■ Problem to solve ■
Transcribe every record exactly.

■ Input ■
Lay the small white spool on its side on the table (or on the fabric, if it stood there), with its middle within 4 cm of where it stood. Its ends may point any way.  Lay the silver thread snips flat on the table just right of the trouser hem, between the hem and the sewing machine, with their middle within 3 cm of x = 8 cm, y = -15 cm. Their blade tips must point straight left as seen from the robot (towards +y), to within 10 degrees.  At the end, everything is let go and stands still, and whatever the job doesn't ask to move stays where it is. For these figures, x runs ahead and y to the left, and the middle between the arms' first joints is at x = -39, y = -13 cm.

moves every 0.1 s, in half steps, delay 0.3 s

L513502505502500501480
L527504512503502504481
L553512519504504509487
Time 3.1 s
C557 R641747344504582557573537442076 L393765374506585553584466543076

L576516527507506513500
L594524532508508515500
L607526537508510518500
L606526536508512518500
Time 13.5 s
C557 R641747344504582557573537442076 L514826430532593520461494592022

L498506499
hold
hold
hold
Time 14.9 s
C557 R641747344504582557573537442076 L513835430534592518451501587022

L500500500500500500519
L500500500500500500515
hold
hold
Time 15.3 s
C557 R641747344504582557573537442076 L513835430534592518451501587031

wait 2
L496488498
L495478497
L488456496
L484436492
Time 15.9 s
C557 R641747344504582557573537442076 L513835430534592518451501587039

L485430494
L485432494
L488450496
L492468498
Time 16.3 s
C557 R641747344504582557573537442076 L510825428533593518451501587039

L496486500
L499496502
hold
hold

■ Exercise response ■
Lay the small white spool on its side on the table (or on the fabric, if it stood there), with its middle within 4 cm of where it stood. Its ends may point any way.  Lay the silver thread snips flat on the table just right of the trouser hem, between the hem and the sewing machine, with their middle within 3 cm of x = 8 cm, y = -15 cm. Their blade tips must point straight left as seen from the robot (towards +y), to within 10 degrees.  At the end, everything is let go and stands still, and whatever the job doesn't ask to move stays where it is. For these figures, x runs ahead and y to the left, and the middle between the arms' first joints is at x = -39, y = -13 cm.

moves every 0.1 s, in half steps, delay 0.3 s

L513502505502500501480
L527504512503502504481
L553512519504504509487
Time 3.1 s
C557 R641747344504582557573537442076 L393765374506585553584466543076

L576516527507506513500
L594524532508508515500
L607526537508510518500
L606526536508512518500
Time 13.5 s
C557 R641747344504582557573537442076 L514826430532593520461494592022

L498506499
hold
hold
hold
Time 14.9 s
C557 R641747344504582557573537442076 L513835430534592518451501587022

L500500500500500500519
L500500500500500500515
hold
hold
Time 15.3 s
C557 R641747344504582557573537442076 L513835430534592518451501587031

wait 2
L496488498
L495478497
L488456496
L484436492
Time 15.9 s
C557 R641747344504582557573537442076 L513835430534592518451501587039

L485430494
L485432494
L488450496
L492468498
Time 16.3 s
C557 R641747344504582557573537442076 L510825428533593518451501587039

L496486500
L499496502
hold
hold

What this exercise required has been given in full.